Exploratory Data Analysis (EDA) for Natural Language Processing using WordCloud
What is WordCloud?
Many times you might have seen a cloud filled with lots of words in different sizes, which represent the frequency or the importance of each word. This is called Tag Cloud or WordCloud. For this tutorial, you will learn how to create a WordCloud of your own in Python and customize it as you see fit. This tool will be quite handy for exploring text data and making your report more lively.
In this tutorial we will use a wine review dataset taking from Wine Enthusiast website to learn:
- How to create a basic wordcloud from one to several text document
- Adjust color, size and number of text inside your wordcloud
- Mask your wordcloud into any shape of your choice
- Mask your wordcloud into any color pattern of your choice
Prerequisites
You will need to install some packages below:
The numpy
library is one of the most popular and helpful library that is used for handling multi-dimensional arrays and matrices. It is also used in combination with Pandas
library to perform data analysis.
The Python os
module is a built-in library so you don't have to install it. To read more about handling files with os module, this DataCamp tutorial will be helpful.

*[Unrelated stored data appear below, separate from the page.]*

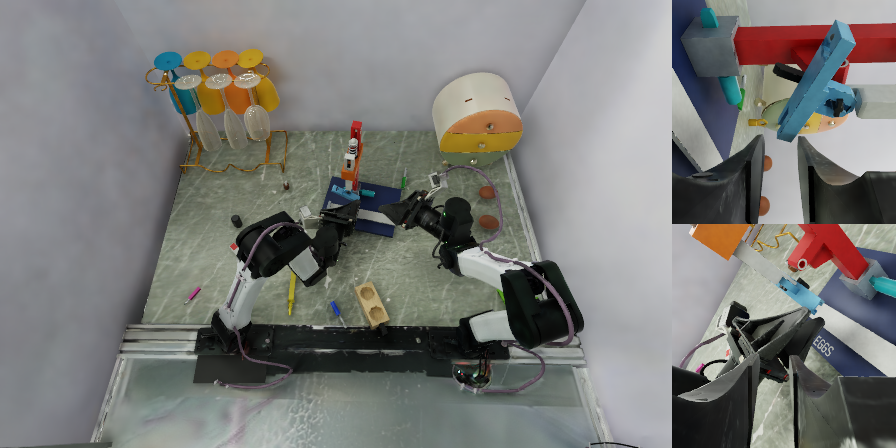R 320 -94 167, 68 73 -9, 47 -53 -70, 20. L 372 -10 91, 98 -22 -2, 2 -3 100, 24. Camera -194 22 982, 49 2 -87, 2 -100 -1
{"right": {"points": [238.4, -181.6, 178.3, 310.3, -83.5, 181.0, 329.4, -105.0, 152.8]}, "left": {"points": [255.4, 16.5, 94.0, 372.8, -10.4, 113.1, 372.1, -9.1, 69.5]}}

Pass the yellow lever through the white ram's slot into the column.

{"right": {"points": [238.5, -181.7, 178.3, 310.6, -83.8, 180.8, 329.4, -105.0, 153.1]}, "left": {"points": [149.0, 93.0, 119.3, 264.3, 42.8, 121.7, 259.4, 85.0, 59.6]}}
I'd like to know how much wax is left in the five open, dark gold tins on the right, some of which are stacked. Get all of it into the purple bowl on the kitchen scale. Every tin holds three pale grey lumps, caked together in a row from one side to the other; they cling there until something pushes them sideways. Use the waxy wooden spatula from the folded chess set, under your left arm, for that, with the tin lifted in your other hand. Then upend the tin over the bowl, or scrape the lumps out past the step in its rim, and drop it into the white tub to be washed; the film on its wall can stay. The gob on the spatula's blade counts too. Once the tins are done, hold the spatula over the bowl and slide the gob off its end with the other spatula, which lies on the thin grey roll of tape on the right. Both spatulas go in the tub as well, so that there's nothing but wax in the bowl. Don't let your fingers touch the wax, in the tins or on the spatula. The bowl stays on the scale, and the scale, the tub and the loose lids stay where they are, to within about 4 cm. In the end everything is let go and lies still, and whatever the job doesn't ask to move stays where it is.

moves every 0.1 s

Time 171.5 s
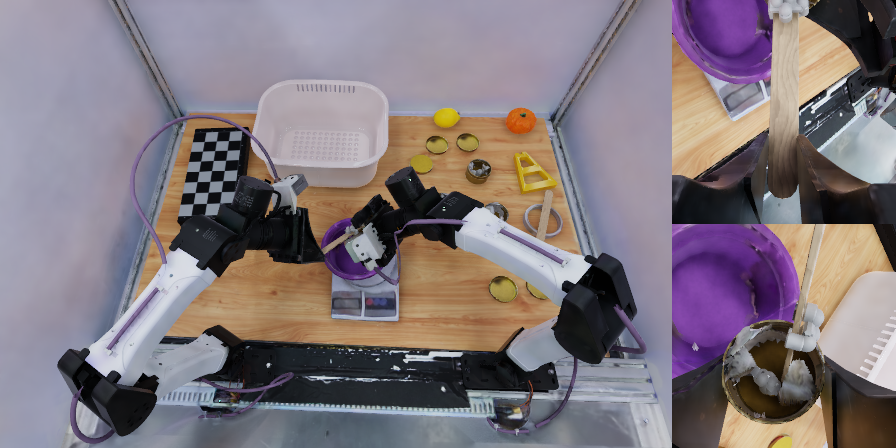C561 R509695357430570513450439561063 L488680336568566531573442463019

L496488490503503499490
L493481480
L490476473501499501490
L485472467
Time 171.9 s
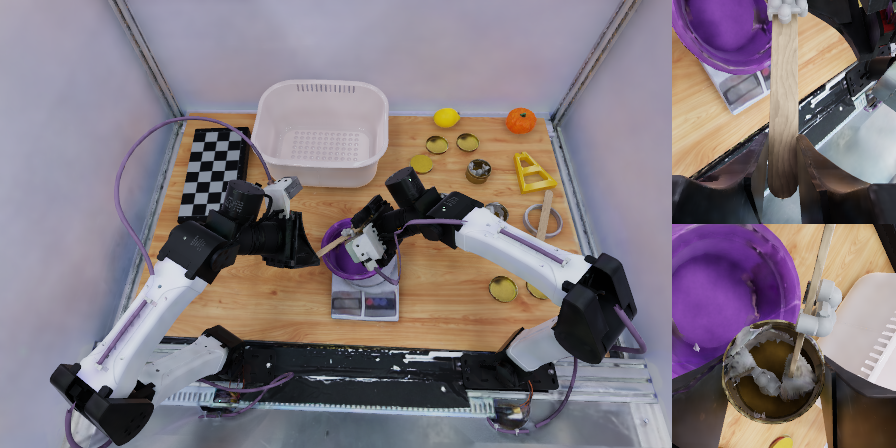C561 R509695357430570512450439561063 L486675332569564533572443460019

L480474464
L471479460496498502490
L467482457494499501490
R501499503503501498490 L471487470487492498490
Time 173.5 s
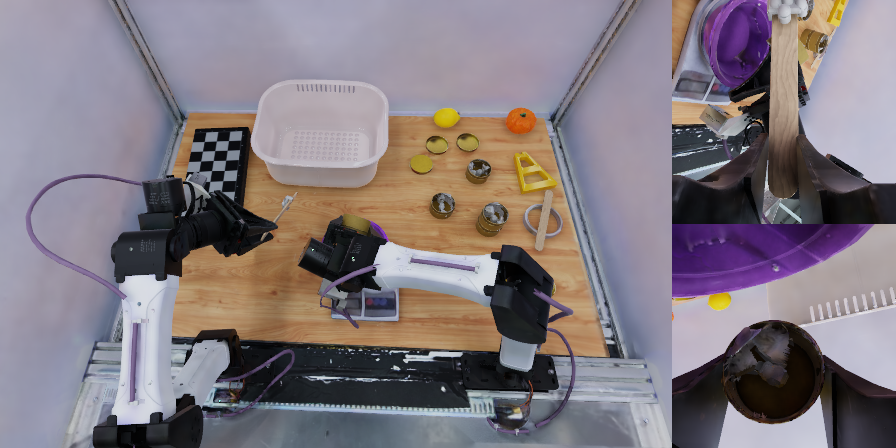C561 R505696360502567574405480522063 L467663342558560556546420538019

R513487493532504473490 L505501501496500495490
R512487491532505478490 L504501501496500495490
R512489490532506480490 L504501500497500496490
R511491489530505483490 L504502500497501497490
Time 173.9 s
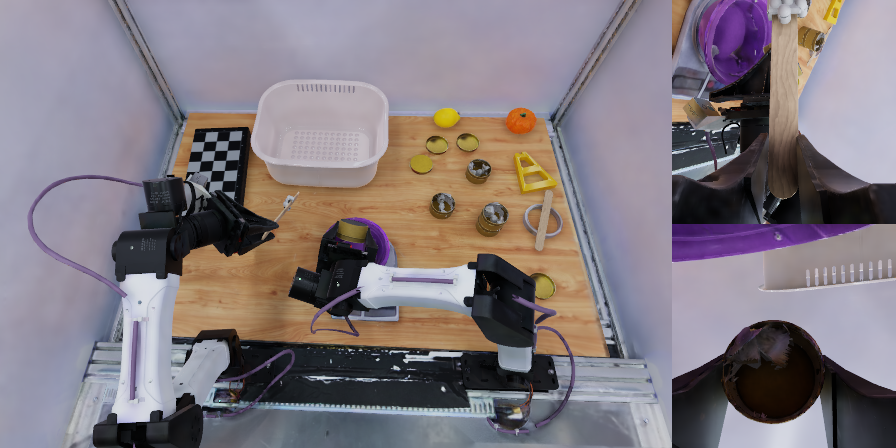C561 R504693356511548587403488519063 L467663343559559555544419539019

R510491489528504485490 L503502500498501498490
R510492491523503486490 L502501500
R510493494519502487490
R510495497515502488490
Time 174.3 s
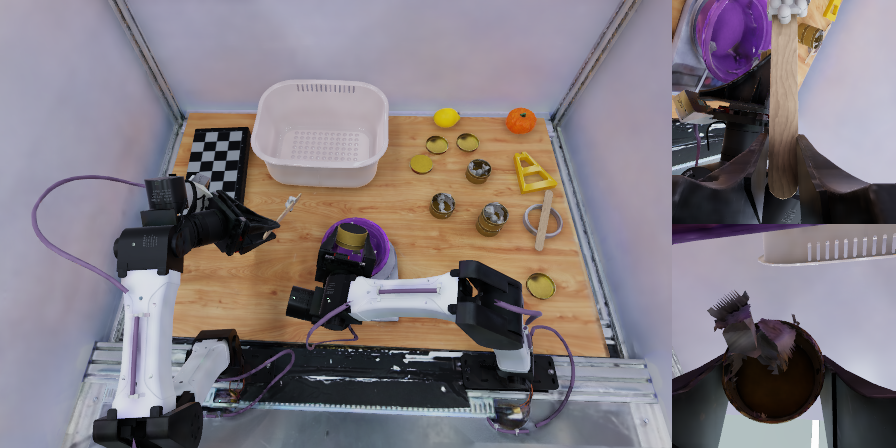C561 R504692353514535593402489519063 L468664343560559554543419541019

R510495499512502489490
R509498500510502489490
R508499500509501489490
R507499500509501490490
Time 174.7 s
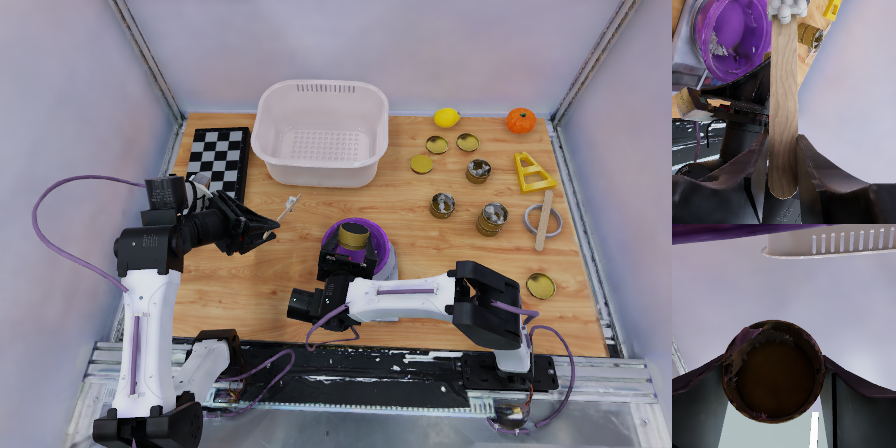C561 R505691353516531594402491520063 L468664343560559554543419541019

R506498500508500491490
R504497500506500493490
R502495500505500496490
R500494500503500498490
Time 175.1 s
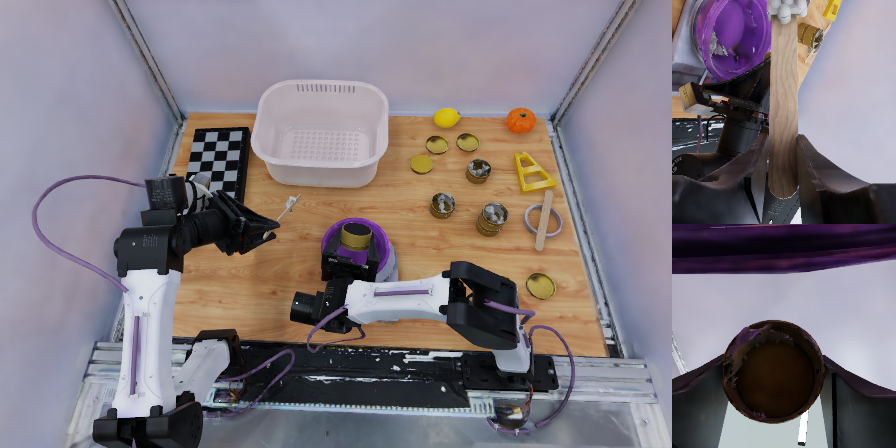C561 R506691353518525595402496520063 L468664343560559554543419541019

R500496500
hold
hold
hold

For visualization, matplotlib
is a basic library that enable many other libraries to run and plot on its base including seaborn
or wordcloud
that you will use in this tutorial. The pillow
library is a package that enable image reading. Its tutorial can be found here. Pillow is a wrapper for PIL - Python Imaging Library. You will need this library to read in image as the mask for the wordcloud.
wordcloud
can be a little tricky to install. If you only need it for plotting a basic wordcloud, then pip install wordcloud
or conda install -c conda-forge wordcloud
would be sufficient. However, the latest version with the ability to mask the cloud into any shape of your choice requires a different method of installation as below:
git clone https://github.com/amueller/word_cloud.git cd word_cloud pip install .
Dataset:
This tutorial uses the wine review dataset from Kaggle. This collection is a great dataset for learning with no missing values (which will take time to handle) and a lot of text (wine reviews), categorical, and numerical data.
Now let's get started!
First thing first, you load all the necessary libraries:
%%capture
!pip install -r requirements.txt
# Start with loading all necessary libraries
import numpy as np
import pandas as pd
from os import path
from PIL import Image
from wordcloud import WordCloud, STOPWORDS, ImageColorGenerator
import matplotlib.pyplot as plt
# % matplotlib inline
If you have more than 10 libraries, organize them by sections (such as basic libs, visualization, models, etc.) using comment in code will make your code clean and easy to follow.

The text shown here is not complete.